Reading from ifstream won't read whitespace

There is a manipulator to disable the whitespace skipping behavior:

stream >> std::noskipws;

The operator>> eats whitespace (space, tab, newline). Use yourstream.get() to read each character.

Edit:

Beware: Platforms (Windows, Un*x, Mac) differ in coding of newline. It can be '\n', '\r' or both. It also depends on how you open the file stream (text or binary).

Edit (analyzing code):

After

  while(input.get(current) && current != L'\n');
  continue;

there will be an \n in current, if not end of file is reached. After that you continue with the outmost while loop. There the first character on the next line is read into current. Is that not what you wanted?

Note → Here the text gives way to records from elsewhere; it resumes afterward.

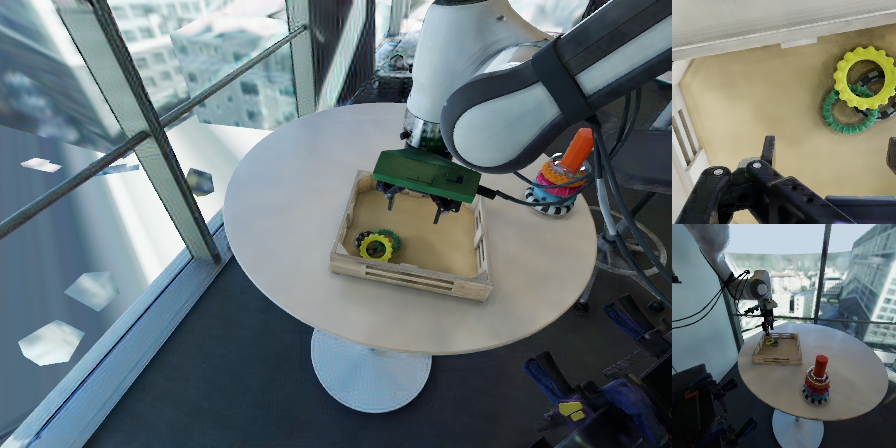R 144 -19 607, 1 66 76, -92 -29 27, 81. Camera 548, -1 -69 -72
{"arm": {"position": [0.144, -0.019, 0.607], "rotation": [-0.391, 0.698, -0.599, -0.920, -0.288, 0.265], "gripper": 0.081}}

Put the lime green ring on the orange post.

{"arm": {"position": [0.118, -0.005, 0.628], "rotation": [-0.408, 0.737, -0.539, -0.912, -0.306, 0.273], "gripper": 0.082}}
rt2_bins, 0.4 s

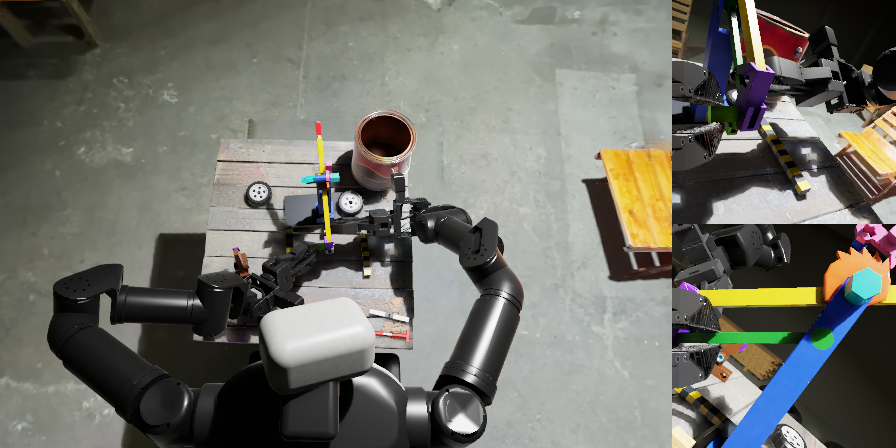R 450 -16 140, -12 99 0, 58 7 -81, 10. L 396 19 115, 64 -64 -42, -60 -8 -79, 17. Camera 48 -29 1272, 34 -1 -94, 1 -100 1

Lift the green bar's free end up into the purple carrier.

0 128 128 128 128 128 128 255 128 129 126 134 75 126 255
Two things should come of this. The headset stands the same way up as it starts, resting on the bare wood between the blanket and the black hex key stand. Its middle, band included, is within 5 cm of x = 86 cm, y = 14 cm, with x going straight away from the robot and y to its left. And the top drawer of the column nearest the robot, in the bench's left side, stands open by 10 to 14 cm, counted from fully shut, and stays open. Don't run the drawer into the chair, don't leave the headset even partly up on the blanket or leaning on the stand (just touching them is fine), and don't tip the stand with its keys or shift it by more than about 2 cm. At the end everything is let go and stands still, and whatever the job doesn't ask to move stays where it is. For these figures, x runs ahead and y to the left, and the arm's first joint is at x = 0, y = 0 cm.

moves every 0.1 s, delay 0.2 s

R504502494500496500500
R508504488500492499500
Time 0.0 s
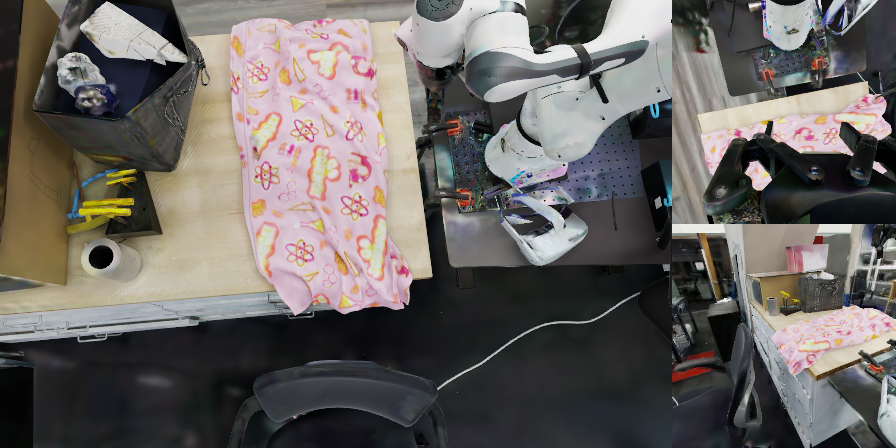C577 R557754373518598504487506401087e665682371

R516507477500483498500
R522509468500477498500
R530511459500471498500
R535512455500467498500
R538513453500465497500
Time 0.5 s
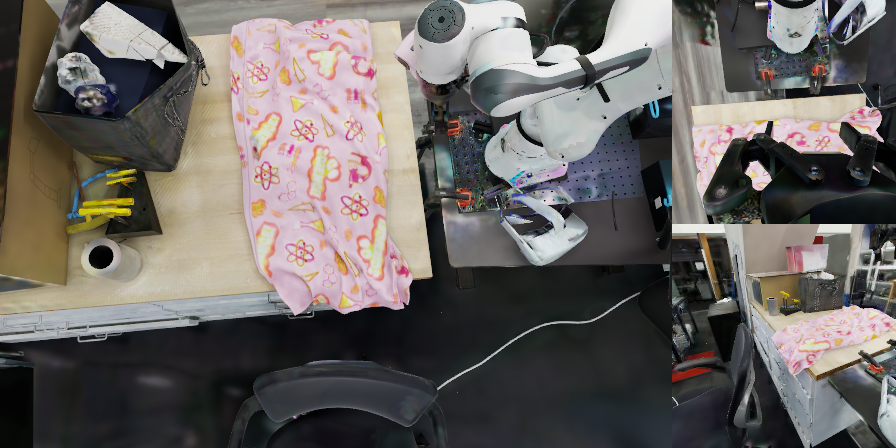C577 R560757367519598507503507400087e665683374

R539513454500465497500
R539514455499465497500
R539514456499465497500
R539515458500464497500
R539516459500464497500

I tried to reproduce your problem (using char and cin instead of wchar_t and wifstream):

//: get.cpp : compile, then run: get < get.cpp

#include <iostream>

int main()
{
  char c;

  while (std::cin.get(c))
  {
    if (c == '/') 
    { 
      char last = c; 
      if (std::cin.get(c) && c == '/')
      {
        // std::cout << "Read to EOL\n";
        while(std::cin.get(c) && c != '\n'); // this comment will be skipped
        // std::cout << "go to next line\n";
        std::cin.putback(c);
        continue;
      }
     else { std::cin.putback(c); c = last; }
    }
    std::cout << c;
  }
  return 0;
}

This program, applied to itself, eliminates all C++ line comments in its output. The inner while loop doesn't eat up all text to the end of file. Please note the putback(c) statement. Without that the newline would not appear.

If it doesn't work the same for wifstream, it would be very strange except for one reason: when the opened text file is not saved as 16bit char and the \n char ends up in the wrong byte...


You could open the stream in binary mode:

std::wifstream stream(filename, std::ios::binary);

You'll lose any formatting operations provided my the stream if you do this.

The other option is to read the entire stream into a string and then process the string:

std::wostringstream ss;
ss << filestream.rdbuf();

OF course, getting the string from the ostringstream rquires an additional copy of the string, so you could consider changing this at some point to use a custom stream if you feel adventurous. EDIT: someone else mention istreambuf_iterator, which is probably a better way of doing it than reading the whole stream into a string.


Wrap the stream (or its buffer, specifically) in a std::streambuf_iterator? That should ignore all formatting, and also give you a nice iterator interface.

Alternatively, a much more efficient, and fool-proof, approach might to just use the Win32 API (or Boost) to memory-map the file. Then you can traverse it using plain pointers, and you're guaranteed that nothing will be skipped or converted by the runtime.